Directed by Marc Webb once again, The Amazing Spider-Man 2 has great intentions for the superhero, but it is still a flawed film all the same, even among its many triumphs, including killer special effects, fight scenes, and a rampant sense of humour that even has Peter whistling his own theme song as he goes along.

The biggest problem is simply that the film is all over the place, and feels uneven, and random. When Peter discovers a secret lab that his father used, he only seems to use it for one clue about his past, and then we don’t see it again. Moments like this ramp up the film’s running time to the point where it just feels bloated, not deep.

Likewise, the character development is awkward at best, with both Max, who becomes Electro, and Harry, who turns into a villain too, jumping to strange conclusions about why they hate Spider-Man. It’s impossible to follow their stories and understand why they feel like they do, and mental health is unfortunately a cheap scapegoat for many of their motivations, rather than any real, meaningful motive.

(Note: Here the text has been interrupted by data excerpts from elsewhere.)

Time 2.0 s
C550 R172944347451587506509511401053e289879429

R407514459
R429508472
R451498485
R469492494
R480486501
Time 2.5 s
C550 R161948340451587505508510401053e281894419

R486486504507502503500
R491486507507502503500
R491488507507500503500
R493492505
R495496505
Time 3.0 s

Andrew Garfield and Emma Stone

Andrew Garfield and Emma Stone

On the flip side, the performances are fantastic, all the way from Garfield and Stone, to Foxx, DeHann, and Sally Field, an almost unrecognizable Paul Giamatti, and Colm Feore too. Webb knows how to direct his cast, which makes the performances really fantastic. Garfield has an easy charm about him, and the chemistry with Stone is wonderful. Likewise, Foxx is perfectly unhinged, goofy, and malevolently badass, just as DeHann makes Harry seem like a psychopath with nothing to lose.

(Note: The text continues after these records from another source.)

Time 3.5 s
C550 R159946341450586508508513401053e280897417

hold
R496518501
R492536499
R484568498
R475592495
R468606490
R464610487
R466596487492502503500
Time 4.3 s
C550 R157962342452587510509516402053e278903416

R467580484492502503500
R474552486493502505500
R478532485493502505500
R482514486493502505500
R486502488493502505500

In terms of the script’s failures, we’ve seen these kind of writing issues before from Alex Kurtzman and Roberto Orci, in their previous films Cowboys & Aliens, and even Star Trek Into Darkness (co-screenwriter Jeff Pinkner is also listed as a writer for the film, but I can’t say what effect he may have had on the script). This time, the result just feels even more jumbled thanks to the fact that we’re essentially dealing with two villains at once (three if you count one other appearance near the end).

While the first film was a little flawed, I think it was a fantastic reboot for the Spider-Man franchise, and I would even praise screenwriters James Vanderbilt, Alvin Sargent and Steve Kloves for succeeding where this film’s trio of writers have somewhat failed.

Even some of the quirky moments of this new film take away from the film’s own successes, as when Electro somehow takes on god-like powers and can change himself into current and teleport himself around through electrical lines. Why he has the abilities of Doctor Manhattan, I’ll never know, but the power is made all the sillier when he disappears through a power outlet, and closes the little cover on it behind him. I’m not even kidding.

As a long-time Spider-Man fan (I have a Spider-Man film camera from when I was 5-years-old) I can forgive a lot of the film’s problems, because it does follow the web-slinger’s style, but you can’t really fit all of Spider-Man’s quirks in the same film without making it seem erratic, rather than clever.

I also have a hard time with any elements that feel like they are being re-used from the original Spider-Man films, and this time out there are many. Some of those elements are hard to avoid, but it does make me feel like this film isn’t trying hard enough to be its own story.

All of this brings me back to the rating, which has been difficult to figure out.

Weighing out the good and the bad ended up being the only way I could rate The Amazing Spider-Man 2, and even then I think I’m being overly kind. The film will no doubt please many more forgiving audiences, and it’s bound to rake in oodles of cash at the box office, but if I had to pick a film, I would still rather watch Alfred Molina in Spider-Man 2 versus the goofy villains in this reboot.